Charities Across Borders, Part One – Soliciting Across the U.S.A.: Multi-State Filing

Volkova Law Group PLLC on June 6, 2012

We often hear how the Internet has changed everything. And it has, especially for non–profit organizations who get donations from supporters throughout the U.S. and abroad via online outreach. Today’s world offers non-profit organizations a multitude of ways to reach new donors and thank goodness for that, considering other sources of funding have dried up in recent years.

A few notes of caution for those lucky orgs:

First, when receiving donations from supporters across the U.S. states, the non-profit needs to make sure it is in compliance with charity registration requirements in the states from which it receives donations. Otherwise, depending on the amount solicited, a non-profit may suffer penalties or prohibition from soliciting in that particular state.

Here is an illustration.

Non-profit is a theater company in New York City that promotes Russian past and present playwrights. They have complied with New York laws and have registered with the Charities Bureau at the New York Attorney General’s Office. Every year, they pay the annual fee and file the necessary documents to keep their status current.

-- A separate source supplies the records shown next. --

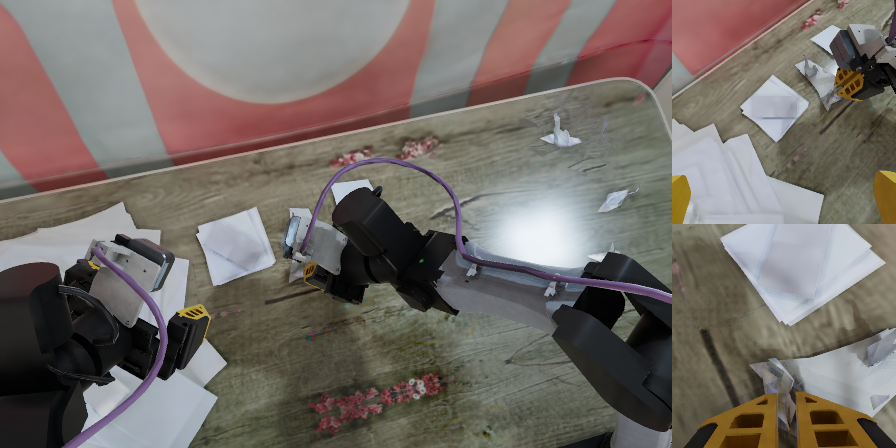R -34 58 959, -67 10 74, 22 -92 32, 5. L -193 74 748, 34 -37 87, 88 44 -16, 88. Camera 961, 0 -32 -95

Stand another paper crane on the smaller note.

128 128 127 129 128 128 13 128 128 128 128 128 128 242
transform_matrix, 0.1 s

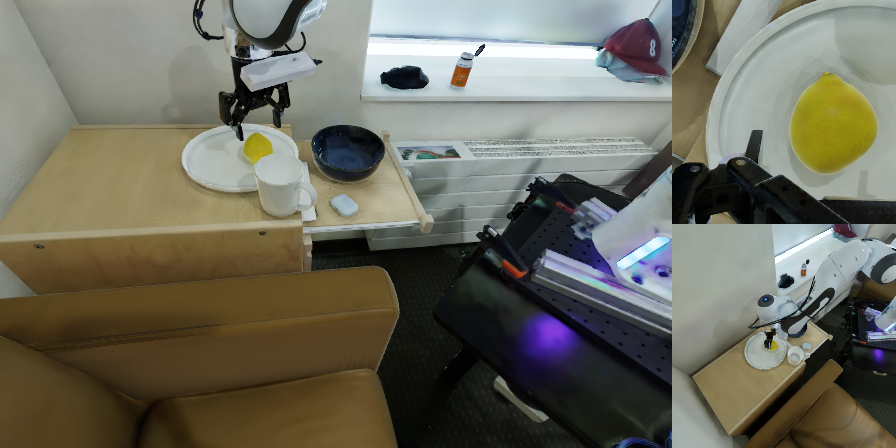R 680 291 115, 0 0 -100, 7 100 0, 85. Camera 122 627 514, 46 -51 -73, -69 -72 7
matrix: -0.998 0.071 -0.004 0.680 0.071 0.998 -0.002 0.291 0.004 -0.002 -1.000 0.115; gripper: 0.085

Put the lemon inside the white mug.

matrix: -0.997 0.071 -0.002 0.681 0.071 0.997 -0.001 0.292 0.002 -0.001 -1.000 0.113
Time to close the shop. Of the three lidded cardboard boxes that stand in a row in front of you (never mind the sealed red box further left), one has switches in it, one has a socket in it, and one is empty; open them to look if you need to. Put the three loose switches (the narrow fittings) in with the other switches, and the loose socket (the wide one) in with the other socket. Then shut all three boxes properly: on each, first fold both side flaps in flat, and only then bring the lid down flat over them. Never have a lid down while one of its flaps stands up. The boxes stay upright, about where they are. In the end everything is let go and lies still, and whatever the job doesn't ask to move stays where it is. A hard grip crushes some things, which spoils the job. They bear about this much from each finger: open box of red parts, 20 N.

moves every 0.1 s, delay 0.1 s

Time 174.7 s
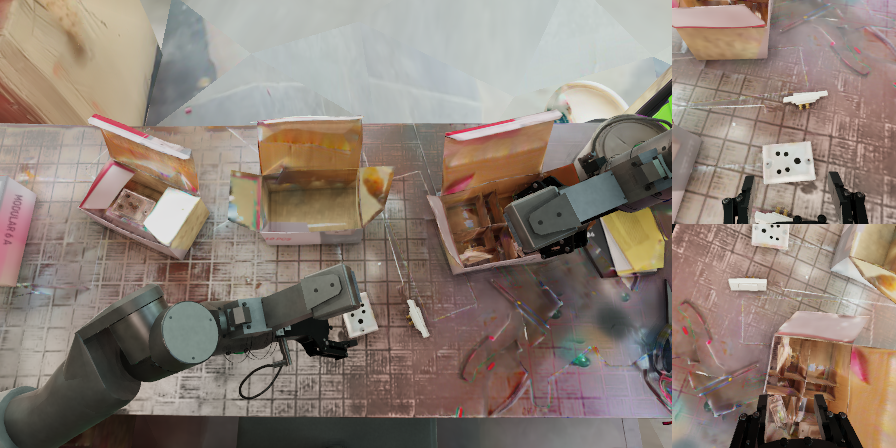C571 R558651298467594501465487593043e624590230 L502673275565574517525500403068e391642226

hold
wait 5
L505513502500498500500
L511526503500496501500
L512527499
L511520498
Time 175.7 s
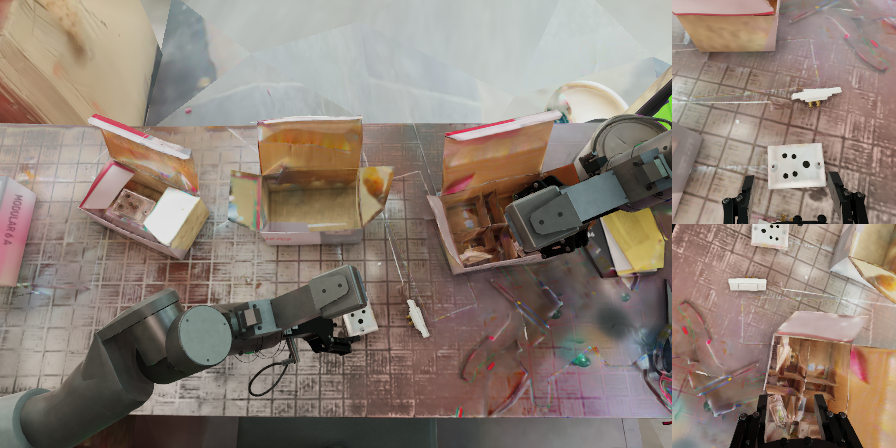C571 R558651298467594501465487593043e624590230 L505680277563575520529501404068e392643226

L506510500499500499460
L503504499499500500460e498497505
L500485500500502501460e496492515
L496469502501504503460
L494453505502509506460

Now, this non-profit also has a touring company and they travel across the U.S. and perform their shows. They get donations from supporters, small amounts between $10 -20 per person. Usually, they raise about $2,500 per state. One would think, these are small amounts, so the non-profit does not need to register with the charity bureau in each state, right?

Well it depends. In some states, there are exemptions based on the amount solicited, but in many states, non-profits must register, even if the amount solicited is small. The time and resources required to comply with each state’s registration process would make any person’s head spin, much less a small non-profit with one part-time administrator who is really a volunteer anyway. So, for many small out-of-state non-profits, soliciting donations in the more restrictive states is not possible.

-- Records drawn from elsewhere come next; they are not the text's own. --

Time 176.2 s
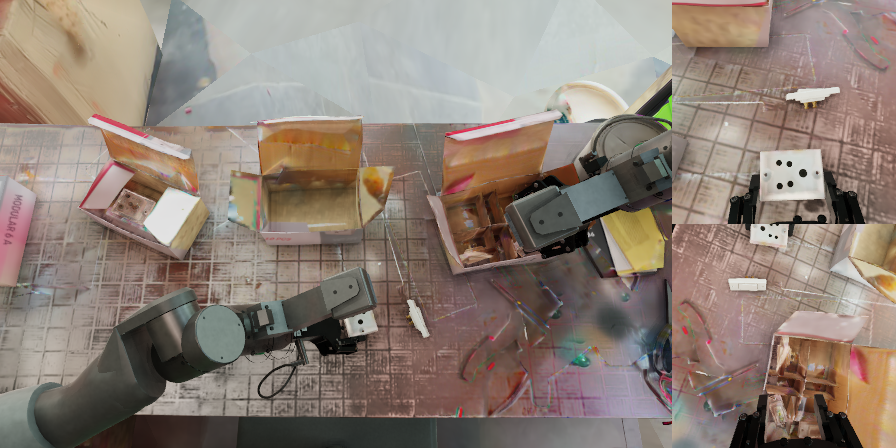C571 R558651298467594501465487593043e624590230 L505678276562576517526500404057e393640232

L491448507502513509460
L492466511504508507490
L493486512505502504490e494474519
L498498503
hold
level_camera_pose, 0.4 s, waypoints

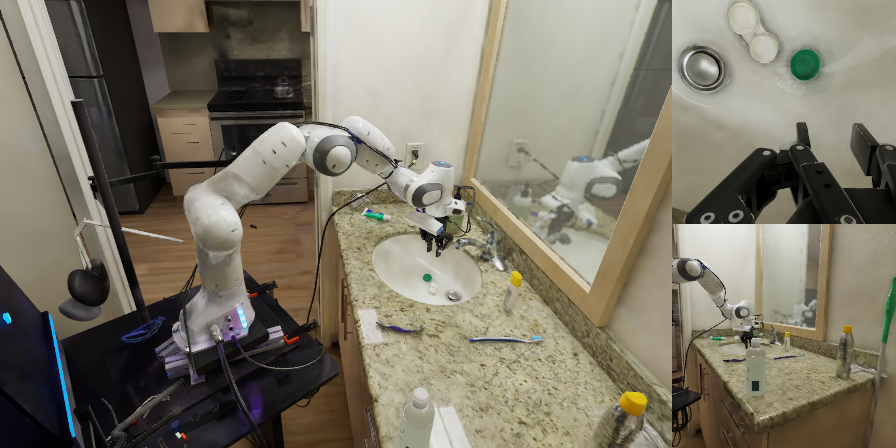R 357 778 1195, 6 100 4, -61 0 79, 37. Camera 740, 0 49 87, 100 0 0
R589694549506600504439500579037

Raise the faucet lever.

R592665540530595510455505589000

The only silver lining is that there is a project organized by the National Association of Attorneys General (NAAG) and the National Association of State Charities Officials (NASCO) that compiles each state’s charity registration requirements. In addition, they have created a unified registration statement (URS) that some states accept. Here is the website for the Multi-State Filer Project, Inc.

There is still a lot of legwork required to complete each state’s registration, but at least there is a reliable starting point.